Stress testing European and UK banks

The US bank stress tests are finally over and markets are breathing a massive sign of relief. 10 out of the 19 banks tested will have to raise $74.6bn in equity but none of the 19 banks will become insolvent, with additional capital requirements deemed as “manageable”.

It hardly seemed worth getting all stressed up over the stress tests but the results are likely to prompt much debate about the methodology used and will not put to bed the issue of the health of the US financial sector and potential for even more capital raising in the future. This should be the theme of another post but for now I want to discuss what this means for European and UK banks.

The stress tests raise questions about whether the European and UK banking sector should follow the US.  The US administration has used the ratio of tangible common equity to total assets for its stress tests on US banks. This measure has been labeled as old fashioned but one that investors currently prefer.

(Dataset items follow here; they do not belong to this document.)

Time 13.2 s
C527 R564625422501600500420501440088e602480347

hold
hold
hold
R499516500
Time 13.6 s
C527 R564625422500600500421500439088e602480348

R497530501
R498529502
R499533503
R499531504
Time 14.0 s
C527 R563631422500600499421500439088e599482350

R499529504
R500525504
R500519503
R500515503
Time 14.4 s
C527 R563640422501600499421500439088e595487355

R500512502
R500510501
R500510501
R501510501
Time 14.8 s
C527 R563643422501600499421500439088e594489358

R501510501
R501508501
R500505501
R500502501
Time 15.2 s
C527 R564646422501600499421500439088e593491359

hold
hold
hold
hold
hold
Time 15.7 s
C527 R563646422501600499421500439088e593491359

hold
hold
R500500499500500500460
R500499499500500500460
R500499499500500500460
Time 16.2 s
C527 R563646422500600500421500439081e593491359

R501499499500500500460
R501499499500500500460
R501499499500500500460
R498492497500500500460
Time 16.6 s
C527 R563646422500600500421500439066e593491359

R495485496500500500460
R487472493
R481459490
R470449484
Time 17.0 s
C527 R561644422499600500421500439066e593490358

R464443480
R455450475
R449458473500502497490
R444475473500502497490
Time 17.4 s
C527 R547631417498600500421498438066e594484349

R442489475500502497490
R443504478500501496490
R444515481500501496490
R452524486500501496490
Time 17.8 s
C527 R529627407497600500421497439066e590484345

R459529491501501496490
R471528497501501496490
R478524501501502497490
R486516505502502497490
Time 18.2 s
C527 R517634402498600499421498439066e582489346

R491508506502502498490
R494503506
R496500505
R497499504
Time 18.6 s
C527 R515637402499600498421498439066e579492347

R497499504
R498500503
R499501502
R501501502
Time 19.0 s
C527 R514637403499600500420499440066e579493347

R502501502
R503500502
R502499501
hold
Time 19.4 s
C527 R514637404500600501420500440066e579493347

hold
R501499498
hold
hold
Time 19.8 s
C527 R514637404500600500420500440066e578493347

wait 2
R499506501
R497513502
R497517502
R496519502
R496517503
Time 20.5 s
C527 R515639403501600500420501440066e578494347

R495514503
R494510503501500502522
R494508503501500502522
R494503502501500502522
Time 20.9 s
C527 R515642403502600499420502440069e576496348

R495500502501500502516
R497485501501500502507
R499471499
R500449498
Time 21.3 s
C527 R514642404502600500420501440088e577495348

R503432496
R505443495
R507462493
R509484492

This is also the measure the IMF has used in its recent calculations to work our additional capital requirements for banks globally.

The IMF financial stability report estimated additional credit related writedowns in 2009 and 2010 at $550bn in the US, $750bn in the eurozone, and $200bn in the UK. The IMF estimates that the ratio of tangible common equity to total assets was 3.7% in the US at end 2008 but only 2.5% in the eurozone and 2.1% in the UK. It concludes that the extra capital needed to increase this ratio to 6% would be $500bn in the US, $725bn in the eurozone and $250 billion in the UK.

So will be there similar stress tests in Europe and the UK? The increased transparency that the stress test results have brought about in the US is good news for investors even if no bank was ever going to fail them but they raise a potentially worrying comparison with European and UK  banks which appear to have been far less forthcoming. The figures have been disputed by eurozone and UK officials but assuming the IMF is right the estimates raise some disturbing questions about financial sector health outside the US.